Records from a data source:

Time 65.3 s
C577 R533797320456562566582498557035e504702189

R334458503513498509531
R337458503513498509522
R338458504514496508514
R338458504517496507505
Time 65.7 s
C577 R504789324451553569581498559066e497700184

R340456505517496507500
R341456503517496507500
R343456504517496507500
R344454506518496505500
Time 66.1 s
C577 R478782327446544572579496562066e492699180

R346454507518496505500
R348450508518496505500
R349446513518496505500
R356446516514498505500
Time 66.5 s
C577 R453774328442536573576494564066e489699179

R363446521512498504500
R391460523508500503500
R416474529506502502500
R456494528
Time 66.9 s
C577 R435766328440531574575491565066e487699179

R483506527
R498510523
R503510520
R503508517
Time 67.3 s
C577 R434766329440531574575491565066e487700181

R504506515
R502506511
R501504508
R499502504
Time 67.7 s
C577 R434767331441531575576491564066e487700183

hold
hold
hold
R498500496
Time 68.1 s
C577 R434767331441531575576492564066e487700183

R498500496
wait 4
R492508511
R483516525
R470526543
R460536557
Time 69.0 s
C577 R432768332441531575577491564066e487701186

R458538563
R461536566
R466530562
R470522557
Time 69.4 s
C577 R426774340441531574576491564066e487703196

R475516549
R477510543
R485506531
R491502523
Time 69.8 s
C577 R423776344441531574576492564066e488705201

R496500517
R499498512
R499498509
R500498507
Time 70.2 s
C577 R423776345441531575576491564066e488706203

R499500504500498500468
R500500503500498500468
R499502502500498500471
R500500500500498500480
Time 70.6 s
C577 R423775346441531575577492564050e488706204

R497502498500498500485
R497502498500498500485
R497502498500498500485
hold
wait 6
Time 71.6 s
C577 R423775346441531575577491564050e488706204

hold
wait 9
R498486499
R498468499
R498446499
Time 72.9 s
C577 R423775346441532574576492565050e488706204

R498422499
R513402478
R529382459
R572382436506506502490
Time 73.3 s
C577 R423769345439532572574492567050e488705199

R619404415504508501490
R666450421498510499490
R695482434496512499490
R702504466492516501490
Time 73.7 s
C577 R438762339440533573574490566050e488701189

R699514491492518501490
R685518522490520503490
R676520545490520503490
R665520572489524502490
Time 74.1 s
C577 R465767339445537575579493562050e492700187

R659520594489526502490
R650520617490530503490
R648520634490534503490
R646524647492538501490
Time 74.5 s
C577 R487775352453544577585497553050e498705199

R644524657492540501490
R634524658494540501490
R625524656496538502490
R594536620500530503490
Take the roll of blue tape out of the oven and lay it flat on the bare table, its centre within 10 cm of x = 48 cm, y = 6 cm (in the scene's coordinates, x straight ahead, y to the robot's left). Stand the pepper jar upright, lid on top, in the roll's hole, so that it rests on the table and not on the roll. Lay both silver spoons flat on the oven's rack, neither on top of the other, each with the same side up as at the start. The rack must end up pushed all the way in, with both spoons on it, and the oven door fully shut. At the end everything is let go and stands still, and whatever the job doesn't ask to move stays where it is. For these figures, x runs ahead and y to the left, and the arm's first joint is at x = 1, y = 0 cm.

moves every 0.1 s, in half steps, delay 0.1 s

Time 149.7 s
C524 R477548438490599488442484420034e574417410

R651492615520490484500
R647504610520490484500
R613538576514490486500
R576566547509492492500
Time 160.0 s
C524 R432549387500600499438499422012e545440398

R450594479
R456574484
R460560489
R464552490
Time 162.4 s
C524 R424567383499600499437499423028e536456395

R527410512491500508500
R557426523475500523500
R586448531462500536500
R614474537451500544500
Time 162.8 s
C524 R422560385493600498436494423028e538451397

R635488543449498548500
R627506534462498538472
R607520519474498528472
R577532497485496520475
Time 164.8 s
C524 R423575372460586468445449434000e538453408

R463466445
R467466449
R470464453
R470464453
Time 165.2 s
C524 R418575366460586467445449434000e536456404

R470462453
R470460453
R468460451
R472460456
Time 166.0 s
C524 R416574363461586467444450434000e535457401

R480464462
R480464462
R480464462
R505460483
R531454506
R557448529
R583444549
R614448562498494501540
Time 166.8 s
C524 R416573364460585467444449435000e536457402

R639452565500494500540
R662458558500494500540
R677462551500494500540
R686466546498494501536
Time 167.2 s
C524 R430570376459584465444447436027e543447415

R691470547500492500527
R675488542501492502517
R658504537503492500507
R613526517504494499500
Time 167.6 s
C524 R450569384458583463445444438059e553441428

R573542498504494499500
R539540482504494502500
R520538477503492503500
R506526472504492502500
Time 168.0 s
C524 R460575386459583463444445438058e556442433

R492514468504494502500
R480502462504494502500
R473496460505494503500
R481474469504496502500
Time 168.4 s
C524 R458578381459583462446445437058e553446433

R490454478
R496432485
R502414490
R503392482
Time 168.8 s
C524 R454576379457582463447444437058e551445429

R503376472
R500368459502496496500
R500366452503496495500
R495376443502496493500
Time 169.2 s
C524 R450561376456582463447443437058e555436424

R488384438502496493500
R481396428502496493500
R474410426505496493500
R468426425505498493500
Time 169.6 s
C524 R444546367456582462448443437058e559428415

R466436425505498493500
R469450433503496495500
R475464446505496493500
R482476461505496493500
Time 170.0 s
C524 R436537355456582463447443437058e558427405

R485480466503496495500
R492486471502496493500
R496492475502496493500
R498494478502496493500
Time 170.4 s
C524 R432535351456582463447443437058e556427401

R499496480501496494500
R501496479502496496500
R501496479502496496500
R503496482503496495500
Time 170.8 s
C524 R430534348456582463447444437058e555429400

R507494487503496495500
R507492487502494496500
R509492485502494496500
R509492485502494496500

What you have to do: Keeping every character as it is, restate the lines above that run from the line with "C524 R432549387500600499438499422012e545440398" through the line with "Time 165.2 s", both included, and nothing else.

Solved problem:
C524 R432549387500600499438499422012e545440398

R450594479
R456574484
R460560489
R464552490
Time 162.4 s
C524 R424567383499600499437499423028e536456395

R527410512491500508500
R557426523475500523500
R586448531462500536500
R614474537451500544500
Time 162.8 s
C524 R422560385493600498436494423028e538451397

R635488543449498548500
R627506534462498538472
R607520519474498528472
R577532497485496520475
Time 164.8 s
C524 R423575372460586468445449434000e538453408

R463466445
R467466449
R470464453
R470464453
Time 165.2 s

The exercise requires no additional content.